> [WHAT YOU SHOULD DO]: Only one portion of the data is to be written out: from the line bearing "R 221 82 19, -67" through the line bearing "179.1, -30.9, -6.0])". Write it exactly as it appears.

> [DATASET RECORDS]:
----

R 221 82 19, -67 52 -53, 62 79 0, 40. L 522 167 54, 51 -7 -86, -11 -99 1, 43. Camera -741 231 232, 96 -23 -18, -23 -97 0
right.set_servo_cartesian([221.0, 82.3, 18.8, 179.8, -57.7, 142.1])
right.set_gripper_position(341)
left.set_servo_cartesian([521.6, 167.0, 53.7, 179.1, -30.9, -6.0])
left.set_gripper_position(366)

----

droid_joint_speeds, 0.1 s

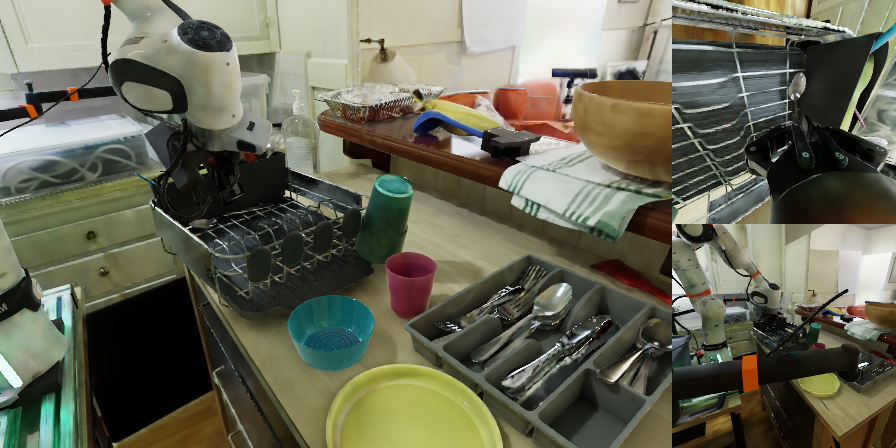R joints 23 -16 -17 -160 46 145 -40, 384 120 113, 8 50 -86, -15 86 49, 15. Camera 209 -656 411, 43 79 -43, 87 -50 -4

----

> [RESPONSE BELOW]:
R 221 82 19, -67 52 -53, 62 79 0, 40. L 522 167 54, 51 -7 -86, -11 -99 1, 43. Camera -741 231 232, 96 -23 -18, -23 -97 0
right.set_servo_cartesian([221.0, 82.3, 18.8, 179.8, -57.7, 142.1])
right.set_gripper_position(341)
left.set_servo_cartesian([521.6, 167.0, 53.7, 179.1, -30.9, -6.0])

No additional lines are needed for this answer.